• "The hackable, digital synth": cheap, build-your-own virtual analogue. Interesting.
  • "I've been working on a sketch wherein some data is downloaded from an HTTP server and is then processed on the Arduino (printed, as it happens, but I don't think that's important). In my original sketches, I was occasionally seeing transfers fail midway through." James is running into issues that might be relevant to me.
  • "The Shruthi-1 is a hybrid digital/analog monosynth. Its hardware design is deceptively simple, but the sonic range is wide: sometimes grungily digital like a PPG-Wave, fat and funky like a SH-101, videogame-y like a Commodore 64, weird and warm like an ESQ-1 ; but more often than not, truly original." Looks nice, not expensive at all.
  • "The Fretless Fader concept involves a cross fader which can move vertically as well as horizontally, allowing an extra parameter to be controlled simultaneously with the traditional fader movement – most notably, pitch. It’s probably best demonstrated in video…" Nice chat about productising this, but seriously, the first video is marvellous – it's "Drunk Trumpet" all over again…

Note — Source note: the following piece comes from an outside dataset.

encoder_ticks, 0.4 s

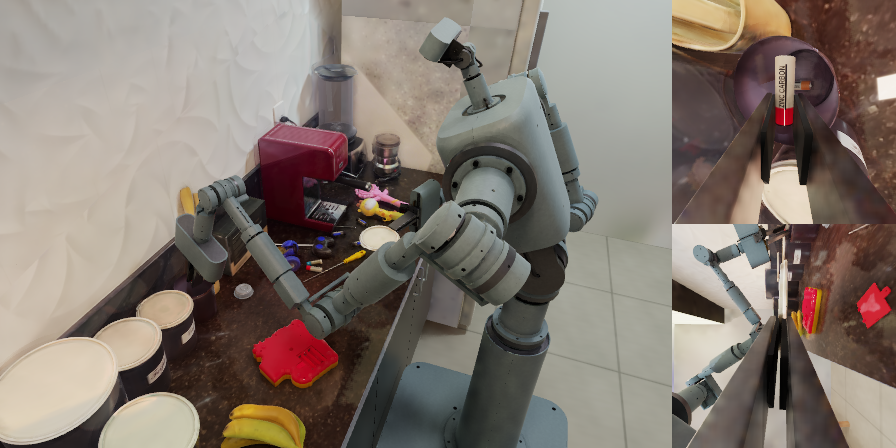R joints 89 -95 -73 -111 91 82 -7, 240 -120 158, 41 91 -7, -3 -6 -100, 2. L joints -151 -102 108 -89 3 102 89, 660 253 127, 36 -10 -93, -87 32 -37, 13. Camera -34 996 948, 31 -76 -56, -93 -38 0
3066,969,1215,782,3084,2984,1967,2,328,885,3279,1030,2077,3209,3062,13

  • "Here’s my notes for the talk Streaming Massive Environments from 0 to 200 MPH presented by Chris Tector from Turn 10 Studios. He’s listed as a Software Architect there, and obviously has a deep understanding of the streaming system they used on Forza 3. This talk was nice and deep technically, and touches all parts of the spectrum." Very technical. But: if you can grok what's going on (and this is about at the limits of my simple understanding – could barely start to recreate what's described), it's very interesting about the challenge of rendering beautiful, high detail environments at a solid 60fps, mainly by pre-preparing a lot, and maximising streaming performance both from disk and from memory.
  • "A computer mystery/romance set five minutes into the future of 1988." Looks jolly good.
  • Ben Heck made his own pinball table. And it's not some half-baked pinball table running off a connected PC, with off the shelf components; it's largely built from scratch, from the cabinet to the LED matrix (!). All running off a single microcontroller. He's a smart guy.
  • "Cheating is hacking for the masses. It is one of many opportunities to ‘soft programme’ our technologies and culture without heavy reliance on advanced knowledge. Cheating creates an opportunity to play with design, think about it, and tinker around. By effectively unbalancing a game, we can move behind the screen to consider games through their limits. If you put too many assets on screen with the Sonic debug mode, the system would freeze and crash. In this it taught young players an important truth about games; that they aren’t infinite systems, but rather careful gestures reliant on an economy of elements. Cheats of the kind seen in Sonic fostered a generation of gamers to be both critical and respectful of what games are. Knowing that the level is one configuration among many comes from a point of view only afforded through cheating." David Surman is writing more about games, and it is a good thing.